William Hemsley Emory (born September 7, 1811 in Queen Anne's County , Maryland , † December 1, 1877 in Washington, DC ) was an American military and geodesist .

Life

Map of Texas and the Countries Adjacent , William Hemsley Emory, 1844

Emory graduated from the United States Military Academy in West Point , New York , in 1831 . After four years of military service, he left the US Army to train as a civil engineer , and in 1838 he returned to the military as a surveyor . He earned himself in the context of a border dispute between the United States and the United Kingdom that ended in the Oregon Compromise in 1846 . He was honored in the Mexican-American War and stayed in the newly won US territories as a surveyor . He was part of the commission that established the border with Mexico after the Gadsden purchase , and worked as an exceptionally talented cartographer west of the Mississippi River . In 1849, Hemsley was elected to the American Academy of Arts and Sciences for his achievements . In 1858 he came with the rank of Major in the Indian Territory and to Texas , where he white settlers from the Comanche , Kiowa and Cheyenne in the Wichita Mountains or before the Chickasaw and Choctaw supposed to protect in the Indian Territory.
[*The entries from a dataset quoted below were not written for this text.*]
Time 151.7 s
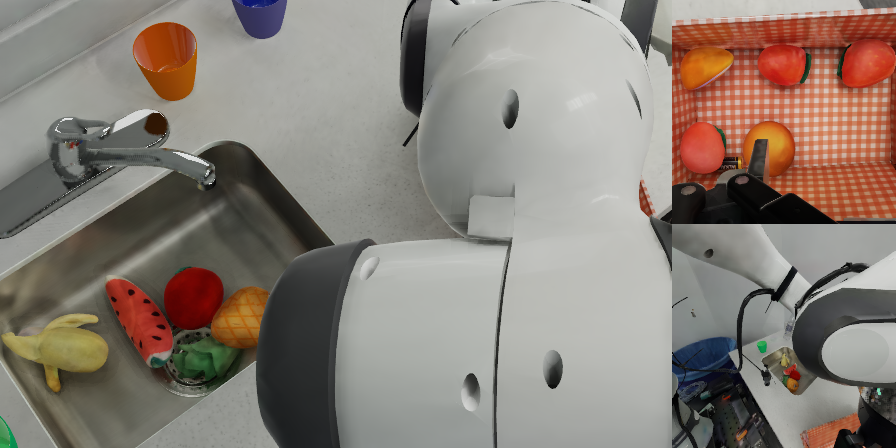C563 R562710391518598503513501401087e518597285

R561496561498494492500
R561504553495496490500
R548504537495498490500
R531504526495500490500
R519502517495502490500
When the Civil War broke out , Emory held the rank of Lieutenant Colonel of the 3rd Cavalry . In March 1861 he was sent to Fort Smith , Arkansas , to defend the Indian territories there. Under pressure from Confederate troops , he withdrew - without losses - to Fort Leavenworth , Kansas , but this allowed the Confederates to occupy Indian territory and move parts of the Five Civilized Tribes to join them. In March 1862, Emory was promoted to Brigadier General . He served in the Peninsular Campaign under Major General George B. McClellan and did a great job during the Battle of Hanover Court House ( Battle of Hanover , May 27, 1862). In 1863 Emory was transferred to Louisiana and served under Major General Nathaniel Prentiss Banks in the Red River Campaign (1864), where he again distinguished himself in the (lost) Battle of Mansfield . That same year, Emory and his people were transferred to the Shenandoah Valley, where they fought under Major General Philip Sheridan .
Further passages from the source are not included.